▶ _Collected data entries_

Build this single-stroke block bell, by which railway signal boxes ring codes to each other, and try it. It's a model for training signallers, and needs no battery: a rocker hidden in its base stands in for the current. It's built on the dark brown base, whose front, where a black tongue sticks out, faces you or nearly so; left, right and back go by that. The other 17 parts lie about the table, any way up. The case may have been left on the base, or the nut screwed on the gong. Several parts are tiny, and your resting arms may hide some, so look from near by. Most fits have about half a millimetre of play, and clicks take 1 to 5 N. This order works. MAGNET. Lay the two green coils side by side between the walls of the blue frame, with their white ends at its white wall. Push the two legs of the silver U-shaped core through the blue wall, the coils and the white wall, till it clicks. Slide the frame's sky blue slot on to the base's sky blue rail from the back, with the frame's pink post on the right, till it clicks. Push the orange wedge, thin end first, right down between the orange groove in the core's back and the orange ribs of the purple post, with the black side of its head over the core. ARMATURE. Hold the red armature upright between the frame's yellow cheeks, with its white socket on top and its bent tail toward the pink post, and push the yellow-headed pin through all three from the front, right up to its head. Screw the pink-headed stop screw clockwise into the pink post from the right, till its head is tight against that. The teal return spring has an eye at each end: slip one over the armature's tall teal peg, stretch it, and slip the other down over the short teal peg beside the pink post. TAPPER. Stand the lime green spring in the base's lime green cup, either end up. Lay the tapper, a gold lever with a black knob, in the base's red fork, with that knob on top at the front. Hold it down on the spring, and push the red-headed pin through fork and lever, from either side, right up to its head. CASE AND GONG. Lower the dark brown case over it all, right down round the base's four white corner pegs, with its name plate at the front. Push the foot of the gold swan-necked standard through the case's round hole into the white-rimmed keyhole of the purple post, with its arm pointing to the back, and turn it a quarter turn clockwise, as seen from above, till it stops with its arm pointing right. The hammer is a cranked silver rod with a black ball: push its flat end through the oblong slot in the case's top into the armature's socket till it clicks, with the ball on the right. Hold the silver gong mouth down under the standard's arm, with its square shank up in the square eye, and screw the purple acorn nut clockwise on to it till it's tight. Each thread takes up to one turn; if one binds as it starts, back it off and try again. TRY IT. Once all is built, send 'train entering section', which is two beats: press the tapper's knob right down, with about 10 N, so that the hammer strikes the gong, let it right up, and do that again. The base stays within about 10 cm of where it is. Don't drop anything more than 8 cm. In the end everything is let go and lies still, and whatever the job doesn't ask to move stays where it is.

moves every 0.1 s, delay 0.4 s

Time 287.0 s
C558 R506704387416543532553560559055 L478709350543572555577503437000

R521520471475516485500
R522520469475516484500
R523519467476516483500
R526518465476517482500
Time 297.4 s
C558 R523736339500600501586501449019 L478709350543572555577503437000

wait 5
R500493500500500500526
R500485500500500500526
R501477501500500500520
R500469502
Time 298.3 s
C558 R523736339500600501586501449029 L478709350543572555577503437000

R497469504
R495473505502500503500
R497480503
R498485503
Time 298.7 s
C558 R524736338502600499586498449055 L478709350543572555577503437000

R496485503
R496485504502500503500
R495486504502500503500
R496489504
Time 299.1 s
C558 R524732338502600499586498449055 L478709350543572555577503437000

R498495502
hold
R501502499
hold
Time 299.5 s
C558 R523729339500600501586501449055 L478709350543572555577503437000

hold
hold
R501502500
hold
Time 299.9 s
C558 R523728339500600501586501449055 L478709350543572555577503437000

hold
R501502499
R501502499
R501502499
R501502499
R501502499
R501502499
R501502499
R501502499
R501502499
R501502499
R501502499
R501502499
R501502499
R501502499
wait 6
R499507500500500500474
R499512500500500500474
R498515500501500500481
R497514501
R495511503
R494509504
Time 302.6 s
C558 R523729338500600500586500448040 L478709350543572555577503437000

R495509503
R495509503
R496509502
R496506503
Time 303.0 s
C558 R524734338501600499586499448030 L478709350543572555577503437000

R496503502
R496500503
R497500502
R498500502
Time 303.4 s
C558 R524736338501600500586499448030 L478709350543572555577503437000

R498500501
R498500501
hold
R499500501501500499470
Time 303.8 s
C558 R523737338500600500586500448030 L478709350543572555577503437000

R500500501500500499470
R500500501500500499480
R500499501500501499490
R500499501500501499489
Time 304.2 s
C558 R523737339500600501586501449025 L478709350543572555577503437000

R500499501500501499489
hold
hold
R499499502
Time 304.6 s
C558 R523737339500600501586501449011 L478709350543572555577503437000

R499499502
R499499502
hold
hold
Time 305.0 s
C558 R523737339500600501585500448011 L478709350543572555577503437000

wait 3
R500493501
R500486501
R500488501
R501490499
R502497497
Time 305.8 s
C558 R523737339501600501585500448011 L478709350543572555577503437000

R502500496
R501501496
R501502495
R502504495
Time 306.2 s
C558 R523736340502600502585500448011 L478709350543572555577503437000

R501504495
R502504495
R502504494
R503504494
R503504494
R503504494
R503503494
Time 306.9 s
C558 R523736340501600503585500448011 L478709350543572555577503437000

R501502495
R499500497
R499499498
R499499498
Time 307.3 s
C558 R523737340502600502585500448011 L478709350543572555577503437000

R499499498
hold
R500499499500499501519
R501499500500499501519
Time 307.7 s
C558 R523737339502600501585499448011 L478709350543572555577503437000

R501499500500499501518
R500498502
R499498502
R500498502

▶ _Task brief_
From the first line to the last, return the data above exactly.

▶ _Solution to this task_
Build this single-stroke block bell, by which railway signal boxes ring codes to each other, and try it. It's a model for training signallers, and needs no battery: a rocker hidden in its base stands in for the current. It's built on the dark brown base, whose front, where a black tongue sticks out, faces you or nearly so; left, right and back go by that. The other 17 parts lie about the table, any way up. The case may have been left on the base, or the nut screwed on the gong. Several parts are tiny, and your resting arms may hide some, so look from near by. Most fits have about half a millimetre of play, and clicks take 1 to 5 N. This order works. MAGNET. Lay the two green coils side by side between the walls of the blue frame, with their white ends at its white wall. Push the two legs of the silver U-shaped core through the blue wall, the coils and the white wall, till it clicks. Slide the frame's sky blue slot on to the base's sky blue rail from the back, with the frame's pink post on the right, till it clicks. Push the orange wedge, thin end first, right down between the orange groove in the core's back and the orange ribs of the purple post, with the black side of its head over the core. ARMATURE. Hold the red armature upright between the frame's yellow cheeks, with its white socket on top and its bent tail toward the pink post, and push the yellow-headed pin through all three from the front, right up to its head. Screw the pink-headed stop screw clockwise into the pink post from the right, till its head is tight against that. The teal return spring has an eye at each end: slip one over the armature's tall teal peg, stretch it, and slip the other down over the short teal peg beside the pink post. TAPPER. Stand the lime green spring in the base's lime green cup, either end up. Lay the tapper, a gold lever with a black knob, in the base's red fork, with that knob on top at the front. Hold it down on the spring, and push the red-headed pin through fork and lever, from either side, right up to its head. CASE AND GONG. Lower the dark brown case over it all, right down round the base's four white corner pegs, with its name plate at the front. Push the foot of the gold swan-necked standard through the case's round hole into the white-rimmed keyhole of the purple post, with its arm pointing to the back, and turn it a quarter turn clockwise, as seen from above, till it stops with its arm pointing right. The hammer is a cranked silver rod with a black ball: push its flat end through the oblong slot in the case's top into the armature's socket till it clicks, with the ball on the right. Hold the silver gong mouth down under the standard's arm, with its square shank up in the square eye, and screw the purple acorn nut clockwise on to it till it's tight. Each thread takes up to one turn; if one binds as it starts, back it off and try again. TRY IT. Once all is built, send 'train entering section', which is two beats: press the tapper's knob right down, with about 10 N, so that the hammer strikes the gong, let it right up, and do that again. The base stays within about 10 cm of where it is. Don't drop anything more than 8 cm. In the end everything is let go and lies still, and whatever the job doesn't ask to move stays where it is.

moves every 0.1 s, delay 0.4 s

Time 287.0 s
C558 R506704387416543532553560559055 L478709350543572555577503437000

R521520471475516485500
R522520469475516484500
R523519467476516483500
R526518465476517482500
Time 297.4 s
C558 R523736339500600501586501449019 L478709350543572555577503437000

wait 5
R500493500500500500526
R500485500500500500526
R501477501500500500520
R500469502
Time 298.3 s
C558 R523736339500600501586501449029 L478709350543572555577503437000

R497469504
R495473505502500503500
R497480503
R498485503
Time 298.7 s
C558 R524736338502600499586498449055 L478709350543572555577503437000

R496485503
R496485504502500503500
R495486504502500503500
R496489504
Time 299.1 s
C558 R524732338502600499586498449055 L478709350543572555577503437000

R498495502
hold
R501502499
hold
Time 299.5 s
C558 R523729339500600501586501449055 L478709350543572555577503437000

hold
hold
R501502500
hold
Time 299.9 s
C558 R523728339500600501586501449055 L478709350543572555577503437000

hold
R501502499
R501502499
R501502499
R501502499
R501502499
R501502499
R501502499
R501502499
R501502499
R501502499
R501502499
R501502499
R501502499
R501502499
wait 6
R499507500500500500474
R499512500500500500474
R498515500501500500481
R497514501
R495511503
R494509504
Time 302.6 s
C558 R523729338500600500586500448040 L478709350543572555577503437000

R495509503
R495509503
R496509502
R496506503
Time 303.0 s
C558 R524734338501600499586499448030 L478709350543572555577503437000

R496503502
R496500503
R497500502
R498500502
Time 303.4 s
C558 R524736338501600500586499448030 L478709350543572555577503437000

R498500501
R498500501
hold
R499500501501500499470
Time 303.8 s
C558 R523737338500600500586500448030 L478709350543572555577503437000

R500500501500500499470
R500500501500500499480
R500499501500501499490
R500499501500501499489
Time 304.2 s
C558 R523737339500600501586501449025 L478709350543572555577503437000

R500499501500501499489
hold
hold
R499499502
Time 304.6 s
C558 R523737339500600501586501449011 L478709350543572555577503437000

R499499502
R499499502
hold
hold
Time 305.0 s
C558 R523737339500600501585500448011 L478709350543572555577503437000

wait 3
R500493501
R500486501
R500488501
R501490499
R502497497
Time 305.8 s
C558 R523737339501600501585500448011 L478709350543572555577503437000

R502500496
R501501496
R501502495
R502504495
Time 306.2 s
C558 R523736340502600502585500448011 L478709350543572555577503437000

R501504495
R502504495
R502504494
R503504494
R503504494
R503504494
R503503494
Time 306.9 s
C558 R523736340501600503585500448011 L478709350543572555577503437000

R501502495
R499500497
R499499498
R499499498
Time 307.3 s
C558 R523737340502600502585500448011 L478709350543572555577503437000

R499499498
hold
R500499499500499501519
R501499500500499501519
Time 307.7 s
C558 R523737339502600501585499448011 L478709350543572555577503437000

R501499500500499501518
R500498502
R499498502
R500498502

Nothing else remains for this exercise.